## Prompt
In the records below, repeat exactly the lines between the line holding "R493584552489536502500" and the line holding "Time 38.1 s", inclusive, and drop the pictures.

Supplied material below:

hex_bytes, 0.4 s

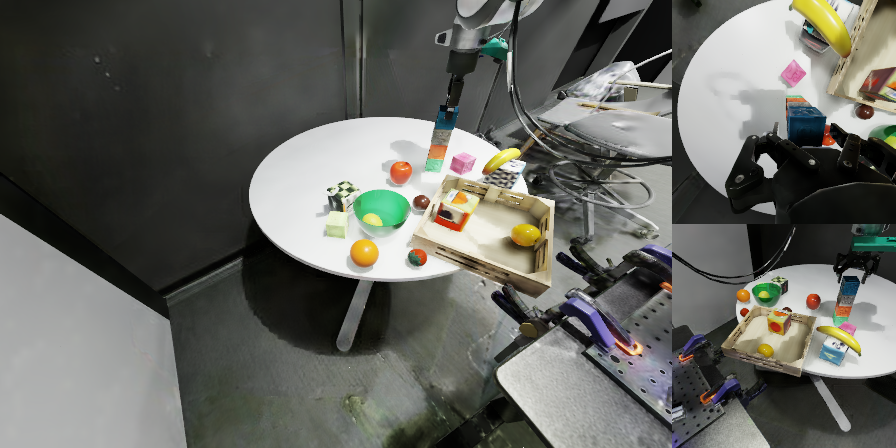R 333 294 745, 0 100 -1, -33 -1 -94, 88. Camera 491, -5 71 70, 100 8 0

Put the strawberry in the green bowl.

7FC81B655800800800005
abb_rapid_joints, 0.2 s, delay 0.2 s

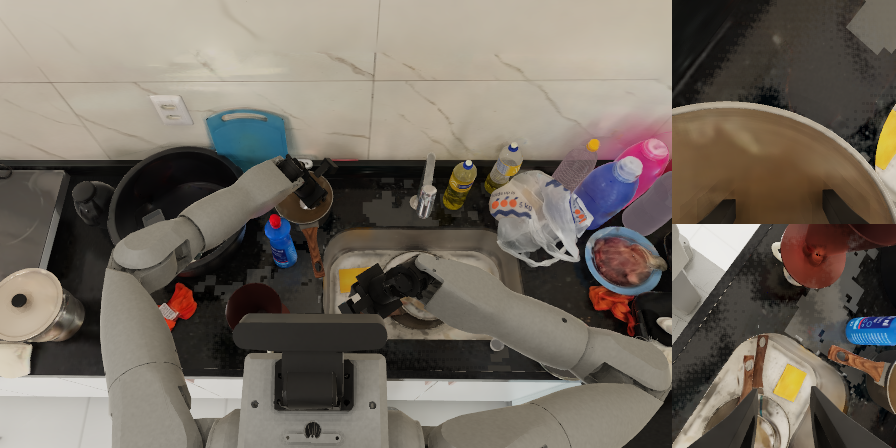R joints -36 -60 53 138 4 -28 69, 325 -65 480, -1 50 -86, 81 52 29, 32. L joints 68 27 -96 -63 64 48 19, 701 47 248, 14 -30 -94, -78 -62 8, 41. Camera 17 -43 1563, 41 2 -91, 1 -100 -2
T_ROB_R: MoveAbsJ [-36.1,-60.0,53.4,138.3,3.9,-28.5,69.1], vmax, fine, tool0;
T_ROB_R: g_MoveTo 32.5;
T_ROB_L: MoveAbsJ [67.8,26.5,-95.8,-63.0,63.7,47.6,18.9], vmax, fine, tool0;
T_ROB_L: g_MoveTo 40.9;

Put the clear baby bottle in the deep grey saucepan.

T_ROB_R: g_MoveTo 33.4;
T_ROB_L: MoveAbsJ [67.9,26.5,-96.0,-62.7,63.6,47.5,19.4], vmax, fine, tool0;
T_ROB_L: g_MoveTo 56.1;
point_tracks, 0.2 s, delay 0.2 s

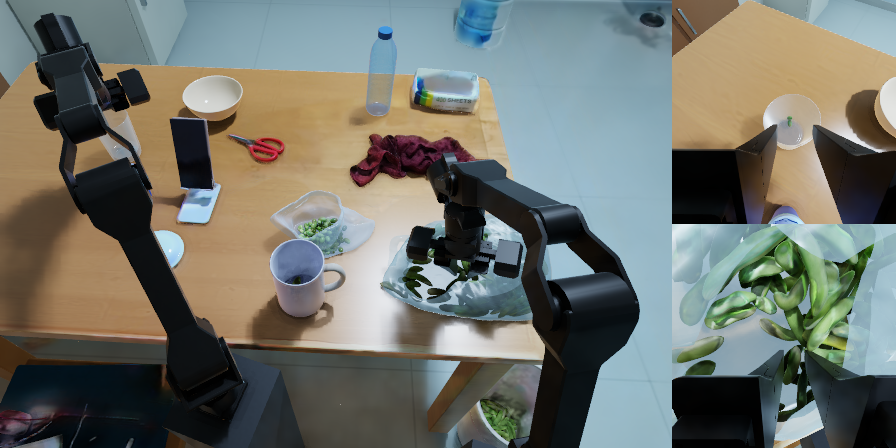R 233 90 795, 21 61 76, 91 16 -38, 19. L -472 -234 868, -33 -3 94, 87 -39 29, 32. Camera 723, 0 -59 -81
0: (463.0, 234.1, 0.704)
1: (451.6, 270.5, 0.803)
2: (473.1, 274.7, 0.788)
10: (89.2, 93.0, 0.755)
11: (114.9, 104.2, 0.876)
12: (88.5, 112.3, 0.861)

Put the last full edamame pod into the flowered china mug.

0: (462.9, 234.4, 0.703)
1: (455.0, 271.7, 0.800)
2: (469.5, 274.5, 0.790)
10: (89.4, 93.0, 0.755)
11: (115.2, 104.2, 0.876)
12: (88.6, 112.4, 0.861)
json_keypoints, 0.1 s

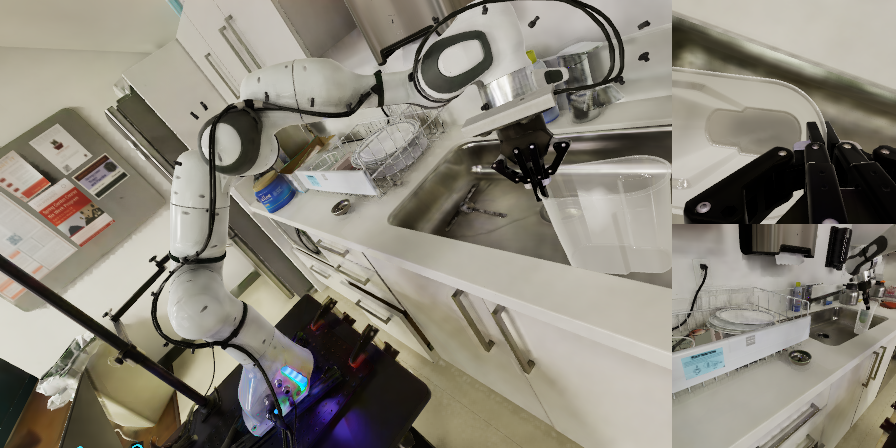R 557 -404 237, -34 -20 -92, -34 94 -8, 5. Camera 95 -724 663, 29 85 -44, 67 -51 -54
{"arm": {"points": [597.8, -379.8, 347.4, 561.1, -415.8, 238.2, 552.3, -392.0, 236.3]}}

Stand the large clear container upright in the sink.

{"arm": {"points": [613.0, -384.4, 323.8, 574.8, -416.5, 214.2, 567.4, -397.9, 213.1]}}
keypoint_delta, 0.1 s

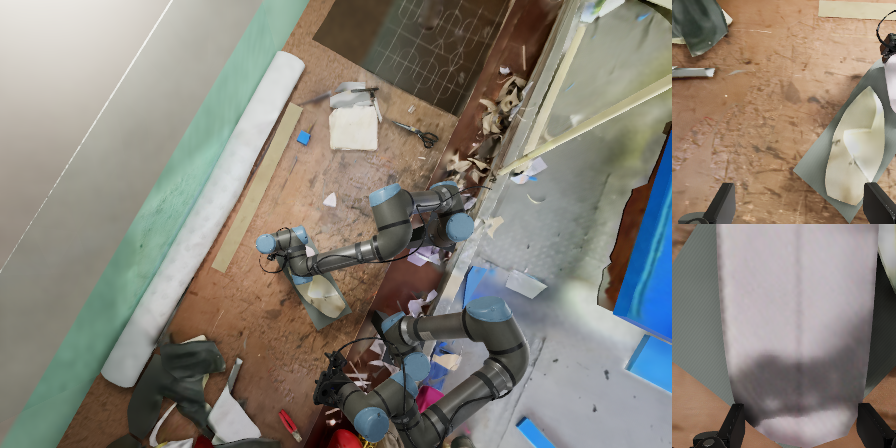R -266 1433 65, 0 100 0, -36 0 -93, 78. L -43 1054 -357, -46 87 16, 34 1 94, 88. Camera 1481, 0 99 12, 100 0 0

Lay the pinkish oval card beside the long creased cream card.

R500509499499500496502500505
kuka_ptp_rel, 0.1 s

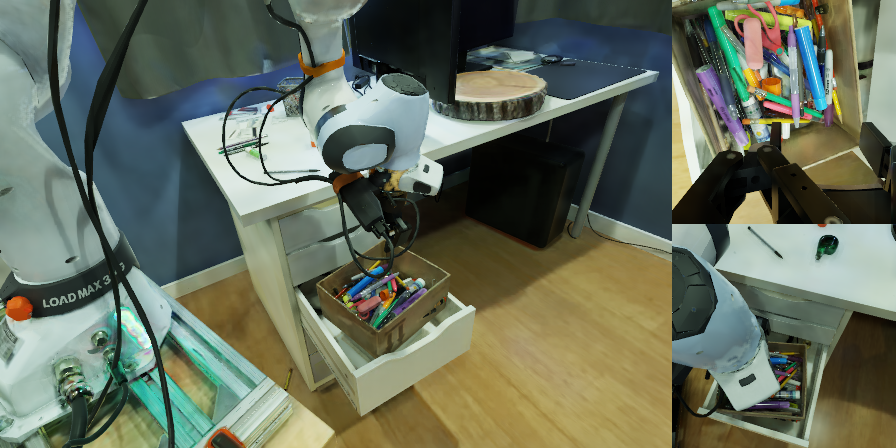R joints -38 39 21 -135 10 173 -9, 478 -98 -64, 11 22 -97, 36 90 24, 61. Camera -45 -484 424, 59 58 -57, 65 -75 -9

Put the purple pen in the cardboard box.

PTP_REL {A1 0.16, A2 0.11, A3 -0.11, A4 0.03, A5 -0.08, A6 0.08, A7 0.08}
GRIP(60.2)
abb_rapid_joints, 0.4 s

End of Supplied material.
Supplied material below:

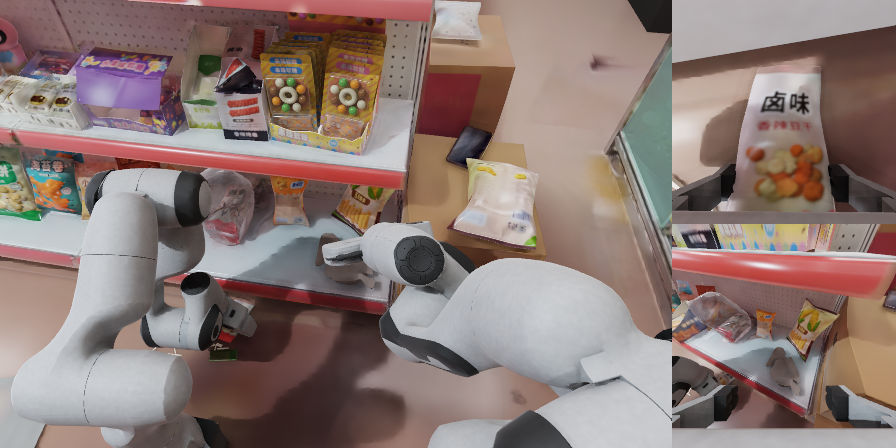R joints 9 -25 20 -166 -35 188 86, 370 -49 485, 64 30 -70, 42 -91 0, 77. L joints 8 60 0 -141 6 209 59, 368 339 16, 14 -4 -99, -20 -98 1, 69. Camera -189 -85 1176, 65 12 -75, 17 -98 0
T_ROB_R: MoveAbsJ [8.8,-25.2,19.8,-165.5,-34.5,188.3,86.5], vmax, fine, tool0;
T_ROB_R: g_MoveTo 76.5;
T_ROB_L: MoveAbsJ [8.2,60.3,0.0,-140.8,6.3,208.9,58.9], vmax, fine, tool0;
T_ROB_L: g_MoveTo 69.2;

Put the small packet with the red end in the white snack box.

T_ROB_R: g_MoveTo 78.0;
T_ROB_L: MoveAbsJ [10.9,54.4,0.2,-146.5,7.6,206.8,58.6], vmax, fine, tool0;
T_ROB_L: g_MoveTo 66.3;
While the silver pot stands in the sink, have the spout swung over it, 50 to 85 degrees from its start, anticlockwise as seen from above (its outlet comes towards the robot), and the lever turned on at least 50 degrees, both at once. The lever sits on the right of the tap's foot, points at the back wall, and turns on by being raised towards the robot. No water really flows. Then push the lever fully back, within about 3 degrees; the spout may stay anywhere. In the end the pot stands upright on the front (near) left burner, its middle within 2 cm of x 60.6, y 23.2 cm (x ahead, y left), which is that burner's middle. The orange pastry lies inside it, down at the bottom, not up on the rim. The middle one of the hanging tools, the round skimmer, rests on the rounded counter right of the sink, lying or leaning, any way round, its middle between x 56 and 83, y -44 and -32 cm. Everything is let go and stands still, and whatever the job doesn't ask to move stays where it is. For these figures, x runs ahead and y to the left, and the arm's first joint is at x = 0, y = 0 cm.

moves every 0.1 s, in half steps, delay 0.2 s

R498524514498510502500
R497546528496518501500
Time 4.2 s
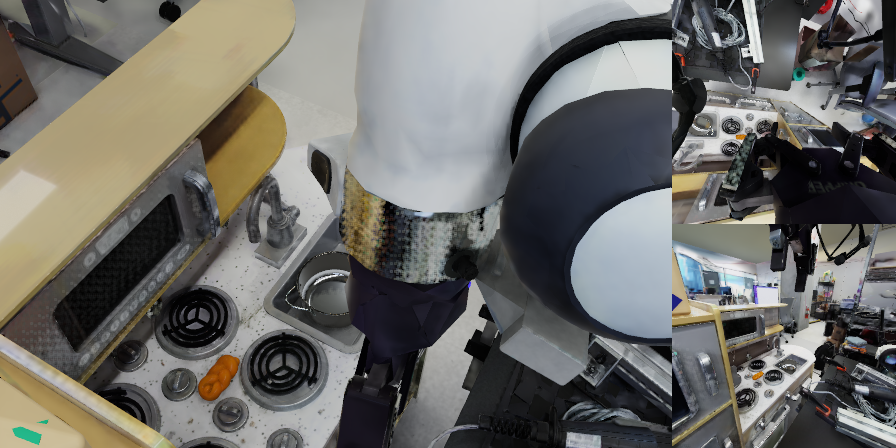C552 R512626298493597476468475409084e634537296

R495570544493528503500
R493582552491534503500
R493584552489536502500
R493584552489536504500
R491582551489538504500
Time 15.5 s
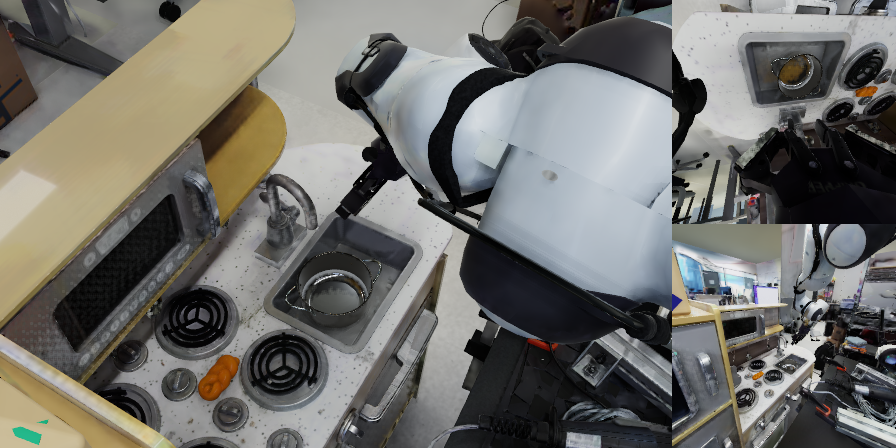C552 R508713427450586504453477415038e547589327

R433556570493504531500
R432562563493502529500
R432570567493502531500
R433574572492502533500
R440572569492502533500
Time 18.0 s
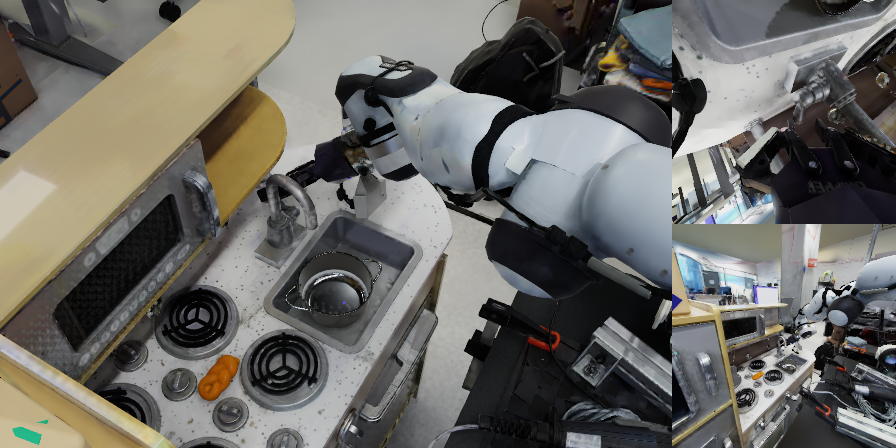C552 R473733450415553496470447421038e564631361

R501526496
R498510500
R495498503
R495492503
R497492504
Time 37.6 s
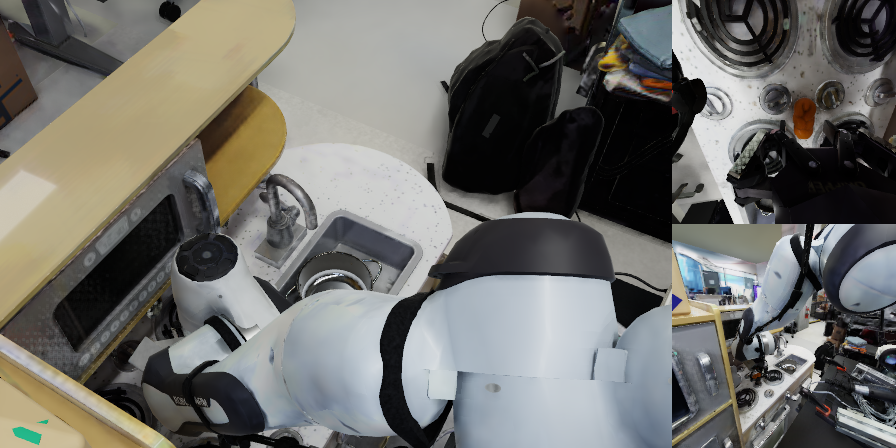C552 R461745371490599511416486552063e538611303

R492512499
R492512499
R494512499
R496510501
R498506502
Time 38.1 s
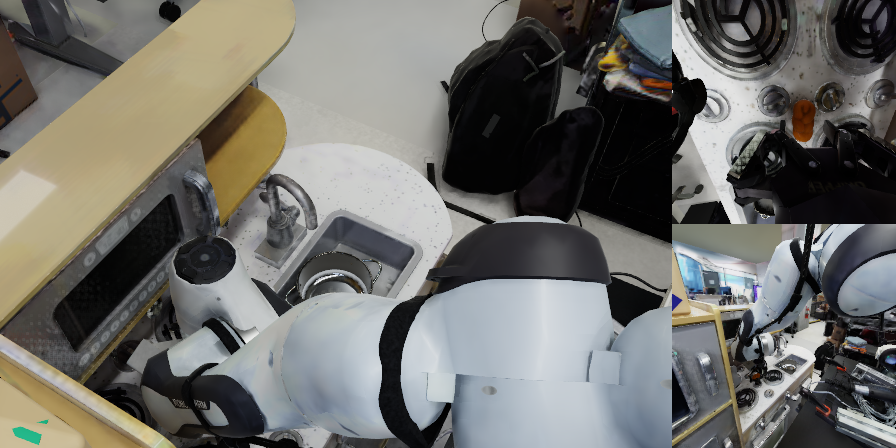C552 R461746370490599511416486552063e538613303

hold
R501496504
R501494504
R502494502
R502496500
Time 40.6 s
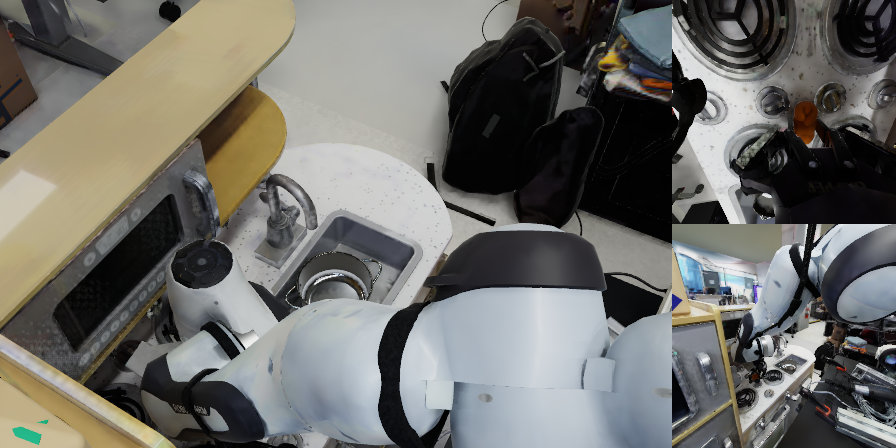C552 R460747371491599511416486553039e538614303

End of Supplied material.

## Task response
R493584552489536502500
R493584552489536504500
R491582551489538504500
Time 15.5 s
C552 R508713427450586504453477415038e547589327

R433556570493504531500
R432562563493502529500
R432570567493502531500
R433574572492502533500
R440572569492502533500
Time 18.0 s
C552 R473733450415553496470447421038e564631361

R501526496
R498510500
R495498503
R495492503
R497492504
Time 37.6 s
C552 R461745371490599511416486552063e538611303

R492512499
R492512499
R494512499
R496510501
R498506502
Time 38.1 s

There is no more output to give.